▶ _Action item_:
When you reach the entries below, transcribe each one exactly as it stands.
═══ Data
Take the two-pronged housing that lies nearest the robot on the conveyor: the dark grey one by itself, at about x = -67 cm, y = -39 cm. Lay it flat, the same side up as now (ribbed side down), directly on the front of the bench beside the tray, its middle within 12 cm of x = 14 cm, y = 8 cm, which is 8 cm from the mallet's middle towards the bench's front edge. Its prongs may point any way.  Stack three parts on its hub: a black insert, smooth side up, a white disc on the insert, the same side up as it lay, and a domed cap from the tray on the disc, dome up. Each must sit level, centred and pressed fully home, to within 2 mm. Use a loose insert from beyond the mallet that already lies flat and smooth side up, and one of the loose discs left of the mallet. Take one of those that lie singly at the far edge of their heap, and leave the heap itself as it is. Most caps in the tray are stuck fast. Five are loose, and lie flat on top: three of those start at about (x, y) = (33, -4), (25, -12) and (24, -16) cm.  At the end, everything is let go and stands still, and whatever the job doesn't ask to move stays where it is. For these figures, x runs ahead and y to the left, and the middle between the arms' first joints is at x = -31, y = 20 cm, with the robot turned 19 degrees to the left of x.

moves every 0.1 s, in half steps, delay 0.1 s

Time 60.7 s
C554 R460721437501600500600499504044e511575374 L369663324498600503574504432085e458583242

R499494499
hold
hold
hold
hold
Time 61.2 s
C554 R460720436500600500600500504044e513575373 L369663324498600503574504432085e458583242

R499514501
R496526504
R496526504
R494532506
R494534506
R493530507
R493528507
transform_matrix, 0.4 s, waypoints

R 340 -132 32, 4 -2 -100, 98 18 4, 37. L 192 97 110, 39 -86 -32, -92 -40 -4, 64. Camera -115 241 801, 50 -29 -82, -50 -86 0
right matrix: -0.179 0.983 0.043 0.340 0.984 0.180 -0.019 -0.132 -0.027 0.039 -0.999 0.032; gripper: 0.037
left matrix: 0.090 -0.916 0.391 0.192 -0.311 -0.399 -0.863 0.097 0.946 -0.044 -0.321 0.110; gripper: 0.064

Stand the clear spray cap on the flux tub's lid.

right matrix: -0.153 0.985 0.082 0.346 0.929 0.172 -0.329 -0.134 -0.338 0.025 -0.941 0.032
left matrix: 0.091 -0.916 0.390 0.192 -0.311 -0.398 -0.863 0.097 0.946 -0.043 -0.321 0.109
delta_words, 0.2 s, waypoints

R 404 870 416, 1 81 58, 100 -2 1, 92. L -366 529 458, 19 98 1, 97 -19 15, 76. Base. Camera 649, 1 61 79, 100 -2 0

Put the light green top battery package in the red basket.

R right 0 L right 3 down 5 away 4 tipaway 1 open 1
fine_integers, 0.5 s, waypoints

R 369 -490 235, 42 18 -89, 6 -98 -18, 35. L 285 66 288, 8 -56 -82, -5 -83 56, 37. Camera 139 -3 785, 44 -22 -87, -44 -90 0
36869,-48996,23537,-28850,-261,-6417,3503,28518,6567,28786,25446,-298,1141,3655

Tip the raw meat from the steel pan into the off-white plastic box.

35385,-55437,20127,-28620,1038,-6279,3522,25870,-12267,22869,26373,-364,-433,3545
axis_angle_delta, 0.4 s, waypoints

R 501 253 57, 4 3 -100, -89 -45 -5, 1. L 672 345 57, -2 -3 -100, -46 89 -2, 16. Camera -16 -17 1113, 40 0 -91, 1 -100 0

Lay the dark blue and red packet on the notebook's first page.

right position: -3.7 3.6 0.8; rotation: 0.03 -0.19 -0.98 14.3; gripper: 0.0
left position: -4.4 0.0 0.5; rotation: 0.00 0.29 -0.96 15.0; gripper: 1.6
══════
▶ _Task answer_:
Take the two-pronged housing that lies nearest the robot on the conveyor: the dark grey one by itself, at about x = -67 cm, y = -39 cm. Lay it flat, the same side up as now (ribbed side down), directly on the front of the bench beside the tray, its middle within 12 cm of x = 14 cm, y = 8 cm, which is 8 cm from the mallet's middle towards the bench's front edge. Its prongs may point any way.  Stack three parts on its hub: a black insert, smooth side up, a white disc on the insert, the same side up as it lay, and a domed cap from the tray on the disc, dome up. Each must sit level, centred and pressed fully home, to within 2 mm. Use a loose insert from beyond the mallet that already lies flat and smooth side up, and one of the loose discs left of the mallet. Take one of those that lie singly at the far edge of their heap, and leave the heap itself as it is. Most caps in the tray are stuck fast. Five are loose, and lie flat on top: three of those start at about (x, y) = (33, -4), (25, -12) and (24, -16) cm.  At the end, everything is let go and stands still, and whatever the job doesn't ask to move stays where it is. For these figures, x runs ahead and y to the left, and the middle between the arms' first joints is at x = -31, y = 20 cm, with the robot turned 19 degrees to the left of x.

moves every 0.1 s, in half steps, delay 0.1 s

Time 60.7 s
C554 R460721437501600500600499504044e511575374 L369663324498600503574504432085e458583242

R499494499
hold
hold
hold
hold
Time 61.2 s
C554 R460720436500600500600500504044e513575373 L369663324498600503574504432085e458583242

R499514501
R496526504
R496526504
R494532506
R494534506
R493530507
R493528507
transform_matrix, 0.4 s, waypoints

R 340 -132 32, 4 -2 -100, 98 18 4, 37. L 192 97 110, 39 -86 -32, -92 -40 -4, 64. Camera -115 241 801, 50 -29 -82, -50 -86 0
right matrix: -0.179 0.983 0.043 0.340 0.984 0.180 -0.019 -0.132 -0.027 0.039 -0.999 0.032; gripper: 0.037
left matrix: 0.090 -0.916 0.391 0.192 -0.311 -0.399 -0.863 0.097 0.946 -0.044 -0.321 0.110; gripper: 0.064

Stand the clear spray cap on the flux tub's lid.

right matrix: -0.153 0.985 0.082 0.346 0.929 0.172 -0.329 -0.134 -0.338 0.025 -0.941 0.032
left matrix: 0.091 -0.916 0.390 0.192 -0.311 -0.398 -0.863 0.097 0.946 -0.043 -0.321 0.109
delta_words, 0.2 s, waypoints

R 404 870 416, 1 81 58, 100 -2 1, 92. L -366 529 458, 19 98 1, 97 -19 15, 76. Base. Camera 649, 1 61 79, 100 -2 0

Put the light green top battery package in the red basket.

R right 0 L right 3 down 5 away 4 tipaway 1 open 1
fine_integers, 0.5 s, waypoints

R 369 -490 235, 42 18 -89, 6 -98 -18, 35. L 285 66 288, 8 -56 -82, -5 -83 56, 37. Camera 139 -3 785, 44 -22 -87, -44 -90 0
36869,-48996,23537,-28850,-261,-6417,3503,28518,6567,28786,25446,-298,1141,3655

Tip the raw meat from the steel pan into the off-white plastic box.

35385,-55437,20127,-28620,1038,-6279,3522,25870,-12267,22869,26373,-364,-433,3545
axis_angle_delta, 0.4 s, waypoints

R 501 253 57, 4 3 -100, -89 -45 -5, 1. L 672 345 57, -2 -3 -100, -46 89 -2, 16. Camera -16 -17 1113, 40 0 -91, 1 -100 0

Lay the dark blue and red packet on the notebook's first page.

right position: -3.7 3.6 0.8; rotation: 0.03 -0.19 -0.98 14.3; gripper: 0.0
left position: -4.4 0.0 0.5; rotation: 0.00 0.29 -0.96 15.0; gripper: 1.6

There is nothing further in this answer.